Так думал Макеев, не допуская мысли, что те могут не захотеть жить без рук, без ног, могут предпочесть умереть, чем жить калеками. И еще он подумал: «Теперь я буду живой, раз выбрался из этакого пекла. Но как буду жить без однополчан, сложивших сегодня голову?»
Ночь слепила, сек дождь, хлюпала грязь. Смыкались веки, подгибались колени, в голове гудело, в горле саднило. И в сердце саднило. Макеев потирал грудь, словно боль можно было стереть этими прикосновениями. На ходу вздремывали, а когда объявлялся привал, валились на мокрую траву под кустами, под деревьями. И командирам приходилось расталкивать уснувших, когда объявлялось: «Встать!»

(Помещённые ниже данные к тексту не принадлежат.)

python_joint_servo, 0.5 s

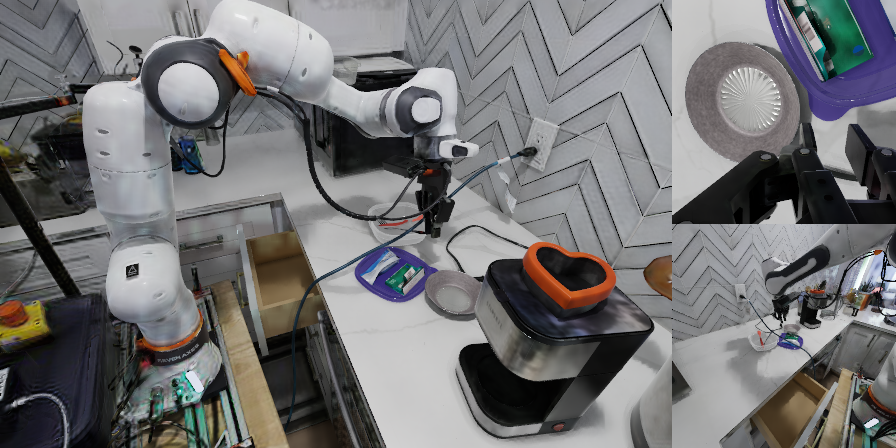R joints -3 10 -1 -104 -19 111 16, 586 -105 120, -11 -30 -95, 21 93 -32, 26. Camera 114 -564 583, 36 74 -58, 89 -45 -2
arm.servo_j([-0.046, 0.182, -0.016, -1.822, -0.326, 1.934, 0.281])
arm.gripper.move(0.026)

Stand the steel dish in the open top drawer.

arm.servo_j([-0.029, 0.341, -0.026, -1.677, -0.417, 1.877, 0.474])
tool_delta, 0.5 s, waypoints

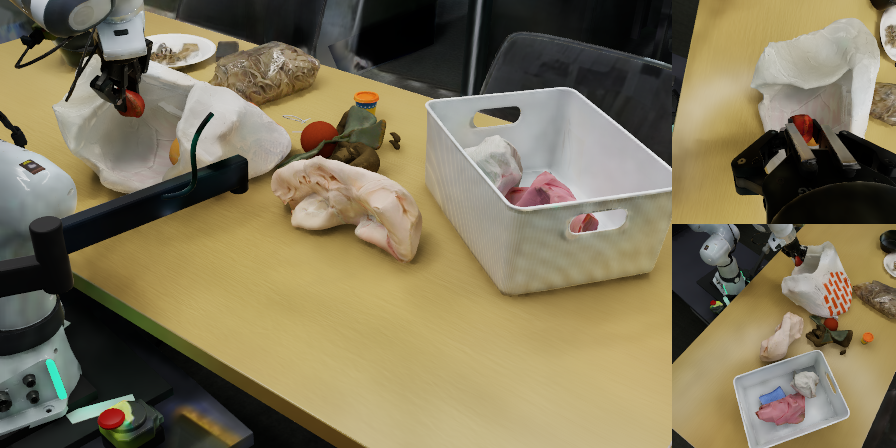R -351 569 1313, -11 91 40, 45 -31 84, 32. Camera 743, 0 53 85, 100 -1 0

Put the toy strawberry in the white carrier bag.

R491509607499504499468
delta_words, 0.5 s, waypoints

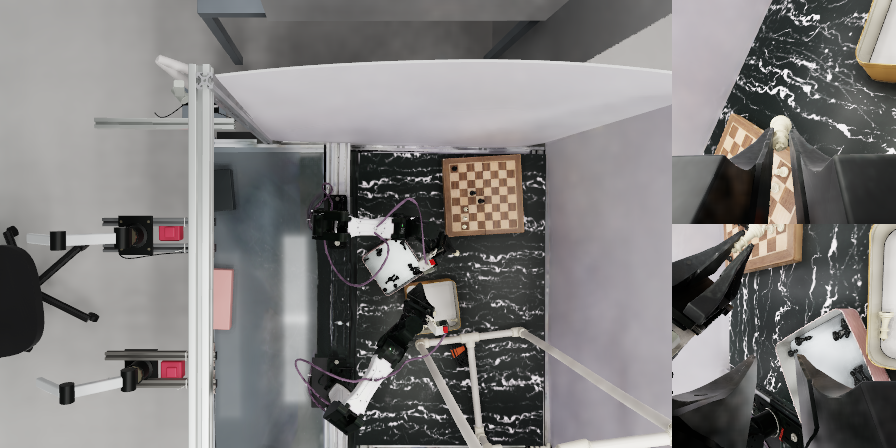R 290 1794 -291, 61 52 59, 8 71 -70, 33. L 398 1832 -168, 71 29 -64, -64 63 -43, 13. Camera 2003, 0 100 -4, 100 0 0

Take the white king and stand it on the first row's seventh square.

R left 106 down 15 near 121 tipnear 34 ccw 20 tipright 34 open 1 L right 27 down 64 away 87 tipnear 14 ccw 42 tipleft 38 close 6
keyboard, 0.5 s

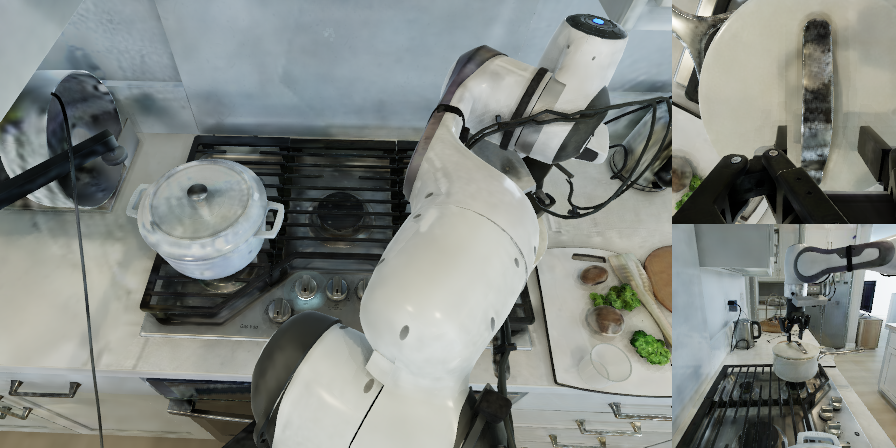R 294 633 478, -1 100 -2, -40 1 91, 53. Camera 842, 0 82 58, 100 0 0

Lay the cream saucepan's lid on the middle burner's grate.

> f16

Всю ночь кружили по лесу, и лес будто кружился вместе с ними. А возможно, это просто голова кружилась у Макеева. Он чувствовал себя все хуже: в висках и затылке кололо, кололо и в сердце, в горле — как клещами рвут, слабость пошатывала, оступившись в размоине, подвернул ногу и теперь приволакивал ее, исподнее намокло от пота, не исключено, однако, что и от дождя: промок до нитки. Телу холодно, знобко, зубы выбивают чечетку. И слабость чаще накатывает волнами, качает сильней и сильней.
Телу знобче, а душа горела. Где-то там внутри, в груди, в сердце ли, разгорался огонь, жег, но от него рождалось не тепло — холод рождался. Печет холодный огонь, который может заморозить, заледенить. Глоток бы спиртного, чтобы загасить этот огонь внутри, в груди. Спиртом загасить огонь? И хватит ли глотка? Тут фляга нужна, хотя огонь и холодный. А, все это вздор, бред, муть собачья. Завалиться б на привале, укрыться с головой, уснуть, не помнить ничего.
Но когда возможность представилась — со сном не вышло. За полночь остановились на ночлег. Нагребли палых листьев, хвои, повалились. Макеев тоже упал, не чувствуя тела. Укутал голову шинелью, надышал тепла — и сонливость как рукой сняло. Непонятно почему, но никак не засыпалось. Вздор, муть собачья, спать да спать, а он ворочается, мается. Ведь устал же, измотан до чертиков, заснуть бы малость, ведь поднимут же перед рассветом. А он ворочается. Благо б думал о чем, так нет же — в башке ни единой мысли. Пустота, тупость, тоска.
Сна не было, было какое-то забытье, полуобморочное, что ли, состояние. Будто и наяву и не наяву. Шелестел дождь, бормотал во сне сосед, чавкало под сапогами часового, отдаленно гудели моторы. И мелькали видения: три танка, отделившись от остальных, в линию идут на окопы, из орудий — всплески огня; танковое днище нависает над траншеей, с него каплет масло, сейчас танк обрушится всей своей тяжестью; сверкающий разрыв снаряда, кто-то, незнаемый в лицо, падает, сраженный осколком; белобрысый, с баками, немец нажимает на спусковой крючок, автомат не стреляет, немчик выдергивает из ножен финку; перебинтованные ноги Ротного, старший лейтенант показывает на них прощальным, каким-то посторонним, чужим взглядом.
И вперемежку с этим вставало: алый раскрывшийся тюльпан, как чаша, собирает росу, она переливается, играет цветами, но больше всего в них алого, от тюльпана; через забор с осатанелой ненавистью перелаива-ются собаки, кажется, сбегутся — разорвут друг друга на клочки, но сбегаются и сконфуженно умолкают, с миром расходятся; разъевшаяся, жирная кошка забавляется в траве с пойманной, уже задушенной синицей — и так ее лапой и этак, словно пытаясь вернуть к жизни; старик в тренировочном костюме трусит по аллее парка, и чудится, будто скрипят его древние, рассохшиеся кости, и песок на аллее — будто от того старика. Видения из иной, нереальной действительности. Действительность может быть нереальной? Может. Все может быть на этом свете. А на том?
Вот и закопошились мысли в его башке. Нельзя сказать, что очень дельные мысли. Скорей никчемные. Но хоть пробиваются сквозь отупение, как травинки сквозь палые листья, — уже неплохо. Так что ж на том свете? Жаждешь узнать? Отправляйся туда. Не жаждешь? То-то же, тогда не суесловь, не блуди мыслью. Уцелел — так будь человеком.